For ChemChina, the deal is the latest in series of acquisitions across various chemicals. The company bought Italian tyre manufacturer Pirelli last year and German firm KrausMaffei, which makes machinery for manufacturing polymers, in December. The company is one of China’s biggest state-sponsored businesses, and has grown steadily since starting life in 1984 as an industrial cleaning firm called Bluestar, set up by Jianxin with a small government loan. After acquiring over 100 domestic companies through the 1980s and 1990s, it began buying overseas firms, earning Jianxin the nickname ‘merger king’ in the Chinese media.

In a statement, Jianxin said bosses at ChemChina were ‘delighted’ with the Syngenta agreement. ‘Our vision is not confined to our mutual interests, but will also respond to and maximise the interests of farmers and consumers around the world. We … look forward to working with John Ramsay and the management and employees of Syngenta to deliver safe and reliable solutions for the continued growth in global food demand.’

The acquisition of an agrochemicals business is likely motivated by China’s desire to ensure food security, amid concerns that agricultural productivity is not keeping pace with population growth. Its purchase of Syngenta – a producer of genetically modified (GM) seeds – also hints that China is becoming more willing to embrace GM technology. The country has been reluctant to adopt GM because of public opposition, and while GMOs are used for animal feed, they are not yet grown as food crops.

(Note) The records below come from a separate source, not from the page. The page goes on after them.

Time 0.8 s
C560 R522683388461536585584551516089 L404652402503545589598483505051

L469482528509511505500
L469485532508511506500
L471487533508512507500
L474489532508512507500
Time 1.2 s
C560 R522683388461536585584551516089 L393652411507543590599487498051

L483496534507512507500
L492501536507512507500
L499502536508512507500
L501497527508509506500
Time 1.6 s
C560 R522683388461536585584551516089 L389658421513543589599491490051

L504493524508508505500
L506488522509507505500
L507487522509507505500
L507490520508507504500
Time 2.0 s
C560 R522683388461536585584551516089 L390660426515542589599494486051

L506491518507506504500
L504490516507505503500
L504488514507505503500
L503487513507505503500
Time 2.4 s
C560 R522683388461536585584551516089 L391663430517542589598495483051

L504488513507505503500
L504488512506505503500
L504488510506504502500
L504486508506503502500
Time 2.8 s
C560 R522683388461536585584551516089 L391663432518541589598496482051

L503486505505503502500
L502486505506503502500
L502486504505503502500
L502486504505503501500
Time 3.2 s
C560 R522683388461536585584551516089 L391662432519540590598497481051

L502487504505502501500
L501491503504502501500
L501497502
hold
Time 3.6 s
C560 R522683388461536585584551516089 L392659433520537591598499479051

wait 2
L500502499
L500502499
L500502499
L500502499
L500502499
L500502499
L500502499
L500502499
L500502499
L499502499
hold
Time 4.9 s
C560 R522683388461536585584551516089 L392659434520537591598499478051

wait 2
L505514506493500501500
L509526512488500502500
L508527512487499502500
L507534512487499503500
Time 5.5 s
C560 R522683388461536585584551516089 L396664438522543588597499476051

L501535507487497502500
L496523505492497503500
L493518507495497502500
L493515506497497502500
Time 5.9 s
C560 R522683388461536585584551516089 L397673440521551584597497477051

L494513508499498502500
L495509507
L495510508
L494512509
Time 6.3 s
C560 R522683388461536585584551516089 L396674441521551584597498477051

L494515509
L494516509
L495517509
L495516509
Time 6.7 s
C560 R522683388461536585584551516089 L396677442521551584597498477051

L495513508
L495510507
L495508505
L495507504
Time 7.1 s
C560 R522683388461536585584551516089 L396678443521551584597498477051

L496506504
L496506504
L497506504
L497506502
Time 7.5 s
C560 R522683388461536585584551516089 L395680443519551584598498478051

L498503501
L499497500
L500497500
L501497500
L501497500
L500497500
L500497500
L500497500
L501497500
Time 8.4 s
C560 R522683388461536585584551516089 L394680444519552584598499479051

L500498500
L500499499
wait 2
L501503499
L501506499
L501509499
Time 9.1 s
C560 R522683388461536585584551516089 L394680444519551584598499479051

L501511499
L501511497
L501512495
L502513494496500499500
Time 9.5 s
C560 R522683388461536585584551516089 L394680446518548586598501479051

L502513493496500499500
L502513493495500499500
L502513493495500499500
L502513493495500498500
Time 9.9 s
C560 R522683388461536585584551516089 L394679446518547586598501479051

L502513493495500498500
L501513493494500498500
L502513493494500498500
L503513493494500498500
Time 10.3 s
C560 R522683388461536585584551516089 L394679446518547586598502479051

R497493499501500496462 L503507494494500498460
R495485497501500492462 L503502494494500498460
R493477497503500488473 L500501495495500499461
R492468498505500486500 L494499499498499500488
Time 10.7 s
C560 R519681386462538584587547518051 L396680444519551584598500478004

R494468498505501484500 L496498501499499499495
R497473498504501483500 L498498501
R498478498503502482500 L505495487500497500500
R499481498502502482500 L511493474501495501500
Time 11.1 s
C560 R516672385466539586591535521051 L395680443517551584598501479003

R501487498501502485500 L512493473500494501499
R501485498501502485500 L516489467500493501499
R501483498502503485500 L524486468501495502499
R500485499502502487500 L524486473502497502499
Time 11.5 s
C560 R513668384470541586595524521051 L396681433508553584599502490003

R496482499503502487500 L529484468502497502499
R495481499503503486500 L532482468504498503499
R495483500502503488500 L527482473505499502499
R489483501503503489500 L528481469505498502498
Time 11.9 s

‘We think this deal is a sign that the Chinese government will eventually become GMO friendly, but they want to do it on their own terms through a company that they control,’ says Jeffrey Stafford, an analyst at US firm Morningstar. ‘We have long held that China and other emerging regions would eventually embrace GMOs to increase yields and feed growing and richer populations. If China allows GMO cultivation in the country, then the degree that the market is opened to other international players will affect industry leader Monsanto and other multi-nationals.’

Not a done deal

If it goes ahead, the acquisition is expected to be completed by the end of the year. But there are several hurdles to overcome before it can be given the go-ahead. For one, at least 67% of Syngenta shareholders will need to vote to accept ChemChina’s offer. The move is also facing scrutiny from the Committee on Foreign Investment in the United States (CFIUS), which can take steps to block deals that are deemed a threat to US national security.   

‘While seeds and crop chemicals may not sound like a national security concern, we note that this agency held up a sale of Philips’s lighting division to Chinese investors,’ says Stafford. He adds that the US has been protective of seed technology in the past, as demonstrated by the Federal Bureau of Investigation’s efforts to prevent Chinese nationals leaving the US with seeds. As Syngenta owns many seed-based patents, this could be a potential sticking point. Regulators in Europe are also expected to take a close look at the takeover.

All things considered, Stafford says, ‘We think there is a 50% chance the deal will close.’ ChemChina has said, however, that it is ‘confident’ the deal will receive regulatory approval.